14/01/1993 Exposé de Gérard Verroust, (Informatique)

CNRS Université Paris VIII


Les divers automates de l'IA

Notre siècle connaît le début d'une des plus prodigieuses aventures scientifiques et techniques de l'humanité : la compréhension et la reproduction artificielle des processus de direction et de commande et, de manière plus générale, de l'intelligence. Cette aventure, qui n'en est qu'à son début, a déjà connu des succès spectaculaires mais aussi de spectaculaires échecs.

Qu'est-ce au juste que l'intelligence ? On a longtemps pensé que toute intelligence était logique, raisonnement formel.
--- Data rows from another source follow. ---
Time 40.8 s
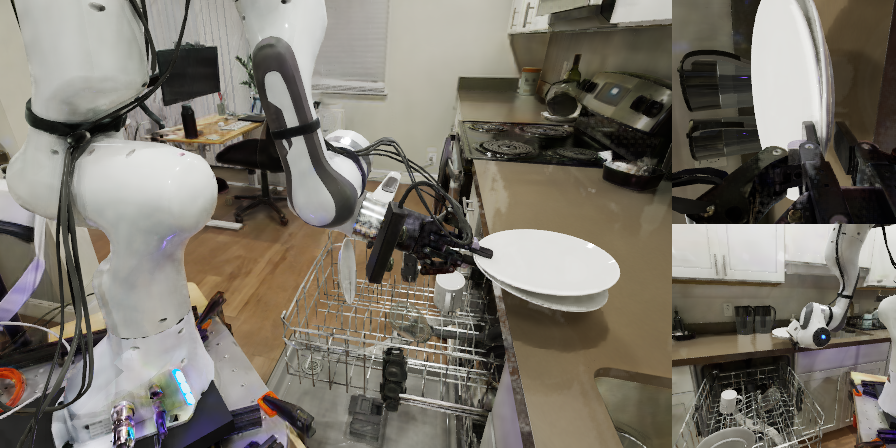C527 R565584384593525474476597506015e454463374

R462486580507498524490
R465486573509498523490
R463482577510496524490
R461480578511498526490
On a ainsi conçu, puis réalisé, des automates qui effectuent toutes les opérations de la logique : les ordinateurs ou machines Von Neumann. Et on leur a supposé toutes les facultés de l'intelligence. D'où toutes ces assimilations fausses de l'ordinateur au cerveau.

Or le théorème de Gödel a montré que nombre de problèmes resteront impossibles à résoudre par les procédés de la logique formelle (reconnaissance de formes complexes, traduction automatique littéraire...). Ces problèmes étant très bien résolus par des systèmes vivants, cela signifie qu'il y a d'autres formes d'intelligence.
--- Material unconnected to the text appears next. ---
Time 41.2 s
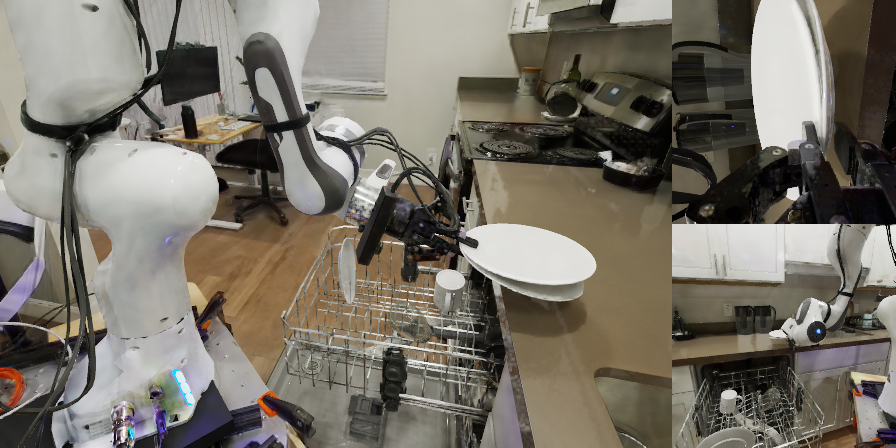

Dépassant les limitations structurelles des systèmes logiques, de nombreux chercheurs travaillent à concevoir et réaliser de nouveaux types de systèmes intelligents fonctionnant sur le modèle des cerveaux vivants. Une nouvelle science naît : l'Intelligence artificielle, définie comme un objectif et un domaine de connaissance, et non comme la technique des systèmes experts formels. Sans hypothèse de départ sur la nature de l'intelligence, elle se propose de la connaître mieux.

On construit des automates complexes, connexionnistes ou neuronaux, qui échappent aux limitations de la logique classique, dont on peut étudier et prévoir le fonctionnement global sans qu'aucun moyen de calcul ne permette de connaître à un instant donné leur état interne.

Par ailleurs, la révolution de la pensée mathématique contemporaine (Thom, Prigogine, Mandelbrot) donne de nouveaux modèles épistémologiques (catastrophes, fractales) dont la fécondité se révèle de jour en jour. Philosophiquement, c'est un dépassement du Mécanisme vers la logique dialectique. C'est aussi la fin de toute idée d'achèvement de la physique par la découverte d'une loi universelle du Monde.

L'informatique du XXIeme siècle naît aujourd'hui. On peut envisager la réalisation de modèles du cerveau humain, incorporés dans des ensembles mécaniques munis d'organes des sens et de membres capables d'agir, à l'imitation d"un animal évolué dont le cerveau, doté de propriétés d'auto-organisation, a été formé, structuré par un riche apprentissage lié à l'environnement.

Dans le cas de l'homme, vient s'y ajouter le rôle du travail et de la vie sociale, essentiels dans la formation de la conscience. Par l'interaction avec le milieu extérieur (physique ou social) s'est constituée une assimilation de ce milieu extérieur, toujours originale car le vécu de chaque individu est unique.

Aboutissement de millions d'années d'évolution naturelle, l'homme est ce qu'il y a de plus perfectionné et de mieux adapté au milieu. Et il continue à évoluer. Les automates qu'il construit dépendent totalement de lui, même si leurs aptitudes peuvent être très supérieures aux siennes sur tel ou tel point. La caractéristique essentielle de la révolution technique contemporaine, c'est que l'homme ne fait plus, il fait faire par des automates dans lesquels il incorpore son savoir-faire, aujourd'hui ce qui est décrivable logiquement, demain sa culture et sa sensibilité ?

Mais pourquoi vouloir imiter imparfaitement ce que l'homme fait si bien ?


Les cerveaux qu'on construira seront des cerveaux esclaves totalement conditions par leur constructeur ou leur utilisateur et qu'on pourra ultra-spécialiser. Ils pourront effectuer à la place des hommes des tâches fabuleuses qui seraient terriblement mutilantes pour un être vivant. Dans l'immédiat, on attend de ces nouvelles classes d'automates des services importants qu les ordinateurs ne savent pas rendre : lecture automatique des textes manuscrits, reconnaissance de la parole, exploration des milieux inconnus, traduction automatique, etc.